Wavelet Analysis for Financial Market Data
By Robert Tong, Senior Technical Consultant at NAG
Financial markets generate large quantities of high-frequency data which must be analysed to inform trading decisions. Wavelet multi-resolution analysis is increasingly being applied to these data sets because it enables the practitioner to focus on particular time scales where trading patterns are considered important.
The raw market data consists of market prices which are recorded as transactions occur and are irregularly spaced in time. Errors may be present due to faulty input or other factors and the prices can be given as bid-ask pairs, such as in the Foreign Exchange (FX) spot market. A pre-processing stage is therefore required to clean and present the raw tick by tick price information as a homogeneous (regularly spaced) time series for analysis. It is essential that any initial cleaning, filtering or sampling steps do not transmit spurious features to the following analysis stage.

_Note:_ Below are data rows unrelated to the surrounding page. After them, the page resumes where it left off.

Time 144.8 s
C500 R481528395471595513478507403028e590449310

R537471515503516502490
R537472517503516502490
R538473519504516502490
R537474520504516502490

The application of a wavelet multi-resolution analysis to a data set involves translation and scaling of the wavelet basis function in a convolution algorithm. This produces a decomposition of the data set into vectors of coefficients, each associated with a particular time scale which is determined by the scaling of the relevant wavelet function. This can be particularly useful for financial market data where one might want to distinguish diurnal trading patterns from other price movements.

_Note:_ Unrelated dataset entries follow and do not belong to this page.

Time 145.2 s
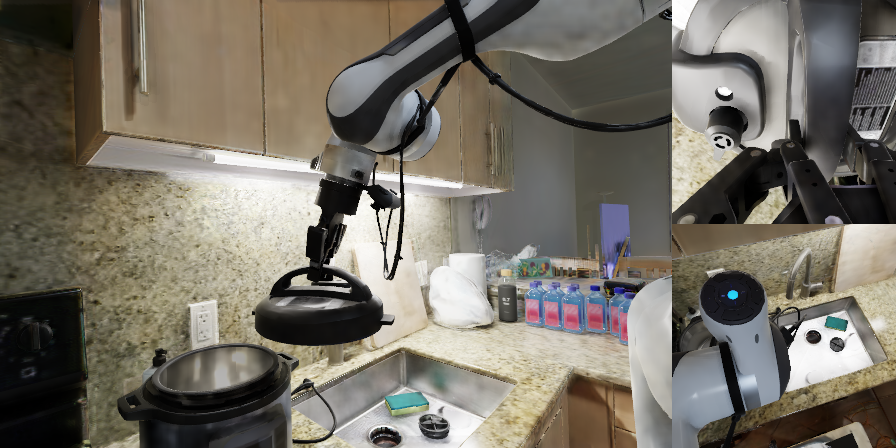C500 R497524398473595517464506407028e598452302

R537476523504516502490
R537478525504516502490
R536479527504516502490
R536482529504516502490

There are several possible choices of wavelet method. The Discrete Wavelet Transform (DWT) is widely used for image processing and data compression, but this transform is not translation invariant and imposes a restriction on the length of the data set if a complete multi-resolution analysis is to be carried out. For the analysis of market data, the Maximal Overlap Discrete Wavelet Transform (MODWT) or stationary wavelet transform is preferred. This avoids some disadvantages of the DWT in this context, but at the expense of storing additional coefficients as part of the analysis.
As an example, consider the application of the MODWT to FX spot prices for the Yen (JPY) against the New Zealand dollar (NZD) for January to June 2007. This produces a decomposition into detail coefficients for the different wavelet scales, d1 - d6, together with a vector of smooth coefficients, s6 (see Figure). There are some jumps in the time series of prices, x(t), which appear as larger values in the smallest time scale detail coefficients, d1 and d2, but the smooth coefficients, s6, suggest an underlying oscillation about some notional mean value for the time period covered by the price data. The wavelet coefficients here clarify the features of the price data at the different time scales.

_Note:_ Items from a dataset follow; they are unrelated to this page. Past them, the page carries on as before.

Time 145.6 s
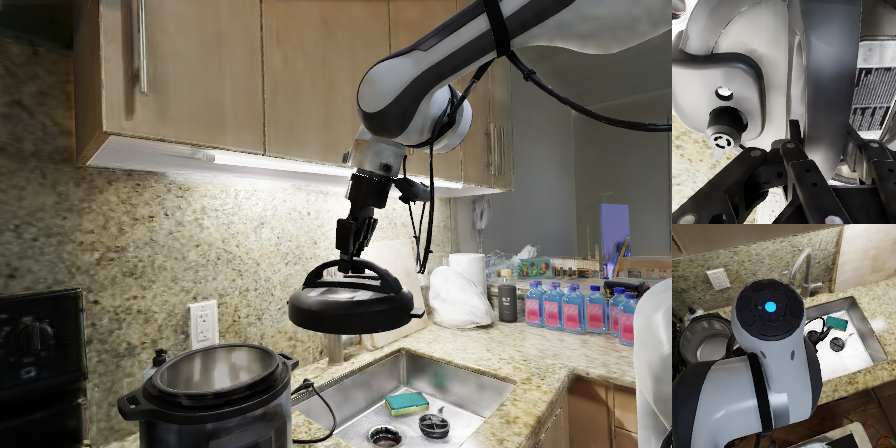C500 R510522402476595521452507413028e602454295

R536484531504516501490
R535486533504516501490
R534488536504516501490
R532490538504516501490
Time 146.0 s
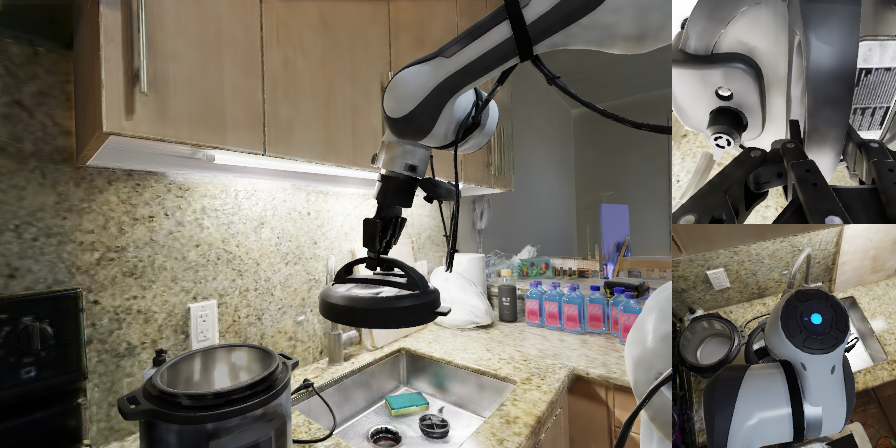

Wavelet analysis of FX rates, Jan-June 2007: Yen (JPY) against New Zealand Dollar (NZD), using Daubechies Least Asymmetric wavelets with eight coefficients, LA(8).
Wavelet analysis provides an important tool for extracting information from financial market data with applications ranging from short term prediction to the testing of market models and the calculation of variance in relation to specific time scales.
Due to the increasing demand for wavelet analysis NAG experts have developed a collection of wavelets which are now included in the NAG Library and NAG Toolbox for MATLAB.